Department of Hematology and.

Cardio-Thoracic Surgery, Erasmus University Medical Center Rotterdam, Rotterdam, The Netherlands.

出版信息

Hematology Am Soc Hematol Educ Program. 2019 Dec 6;2019(1):88-96. doi: 10.1182/hematology.2019000067.

Abstract

Chronic heart failure (HF) is a growing health problem, and it is associated with high morbidity and mortality. Left ventricular assist devices (LVADs) are nowadays an important treatment option for patients with end-stage HF not only as a bridging tool to heart transplantation but also, as a permanent therapy for end-stage HF (destination therapy). The use of LVAD is associated with a high risk for bleeding complications and thromboembolic events, including pump thrombosis and ischemic stroke. Bleeding is the most frequent complication, occurring in 30% to 60% of patients, both early and late after LVAD implantation.
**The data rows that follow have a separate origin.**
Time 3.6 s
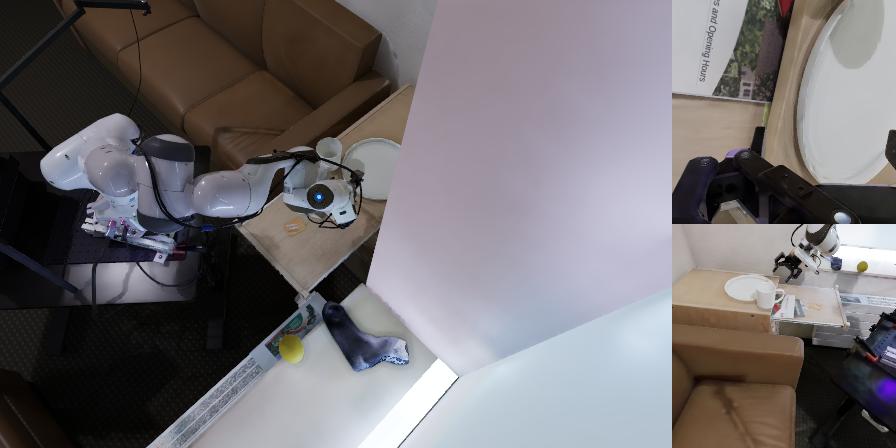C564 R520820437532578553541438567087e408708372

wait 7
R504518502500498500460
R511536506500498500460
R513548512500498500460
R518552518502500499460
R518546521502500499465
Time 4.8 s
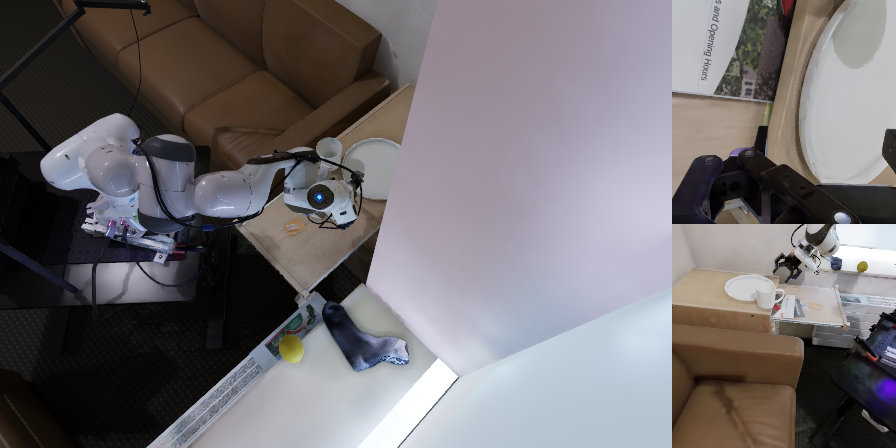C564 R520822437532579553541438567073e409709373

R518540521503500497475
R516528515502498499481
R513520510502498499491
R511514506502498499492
Although the design of LVADs has improved over time, bleeding complications are still the most common complication and occur very frequently. The introduction of an LVAD results in an altered hemostatic balance as a consequence of blood-pump interactions, changes in hemodynamics, acquired coagulation abnormalities, and the strict need for long-term anticoagulant treatment with oral anticoagulants and antiplatelet therapy. LVAD patients may experience an acquired coagulopathy, including platelet dysfunction and impaired von Willebrand factor activity, resulting in acquired von Willebrand syndrome. In this educational manuscript, the epidemiology, etiology, and pathophysiology of bleeding in patients with LVAD will be discussed. Because hematologist are frequently consulted in cases of bleeding problems in these individuals in a critical care setting, the observed type of bleeding complications and management strategies to treat bleeding are also reviewed.

摘要

慢性心力衰竭(HF)是一个日益严重的健康问题,与高发病率和死亡率相关。左心室辅助装置(LVAD)目前是晚期 HF 患者的重要治疗选择,不仅可作为心脏移植的桥接工具,还可作为晚期 HF 的永久性治疗(终末期治疗)。LVAD 的使用与出血并发症和血栓栓塞事件的高风险相关,包括泵血栓形成和缺血性中风。出血是最常见的并发症,在 LVAD 植入后的早期和晚期,发生率为 30%至 60%。尽管 LVAD 的设计随着时间的推移得到了改进,但出血并发症仍然是最常见的并发症,且非常频繁。LVAD 的引入导致止血平衡发生改变,这是由于血液泵相互作用、血液动力学变化、获得性凝血异常以及对长期抗凝治疗(口服抗凝剂和抗血小板治疗)的严格需求所致。LVAD 患者可能会出现获得性凝血障碍,包括血小板功能障碍和血管性血友病因子活性受损,从而导致获得性血管性血友病。在本教育手稿中,将讨论 LVAD 患者出血的流行病学、病因和病理生理学。由于在重症监护环境中,血液科医生经常在这些患者出现出血问题时进行咨询,因此还回顾了观察到的出血并发症类型和治疗出血的管理策略。